So imagine my surprise that after a mere 7 hours of contractions, my initial nurse told me I was already dilated to 7 cm! I was both relieved and nervous as hell; baby boy would be here a whole lot sooner than any of us anticipated! I did, however, basically miss the window of opportunity for an epidural because of my insistence on staying home (but looking back on this, I'm really relieved).

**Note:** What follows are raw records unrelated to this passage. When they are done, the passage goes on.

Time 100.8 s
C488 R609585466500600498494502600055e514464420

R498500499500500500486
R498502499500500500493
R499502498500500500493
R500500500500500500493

I continued to labor as I had been, sitting up, swaying and leaning into each contraction with heavy concentration on my breathing, when my nurse noticed Jude's heart rate drop slightly. That with the fact that he was still quite high in my pelvis, it was time to try a different position. I hadn't laid down at all save a quick power nap between contractions at home very early in the day because of a underlying fear that lying down will slow things, since I was lying down nearly the entire time with Daniel. Laying down was hell for me the first time around during transition and the same was true for Jude. I think my OB could sense that I was very, very close to delivering but still had not actually broken my amniotic sac, so she asked if it were ok to do so. In my very-over-it state, I said yes; in my back-to-back contractions state, it was a decision I immediately regretted. But after she did so, he was born in about 10 minutes - 8:07 pm, to be exact. I pushed 4 times before they placed his warm, wet body with head full of hair screaming into this world and didn't stop, he was here and he wanted everyone to know it! He latched on to breast feed shortly there after like a champ and I was there in a new mom haze, completely engulfed in love.
A love I constantly questioned how I was supposed to have for 2 children during my pregnancy... it took some serious convincing on Gary's part for me to considering baby number 2. Is it strange that I couldn't imagine loving another baby? What, was I supposed to split the love I have up? Does the left half of my heart love Daniel, while the right half loves this new addition? I couldn't wrap my head around it. Until it happened. And when I saw his ultrasounds, felt his movements and finally, gave birth. It was then I understood. Nothing splits, nothing changes. It's like expansion, I suppose. That's the first thing my sweet little Jude taught me: don't fear more love mama, embrace it.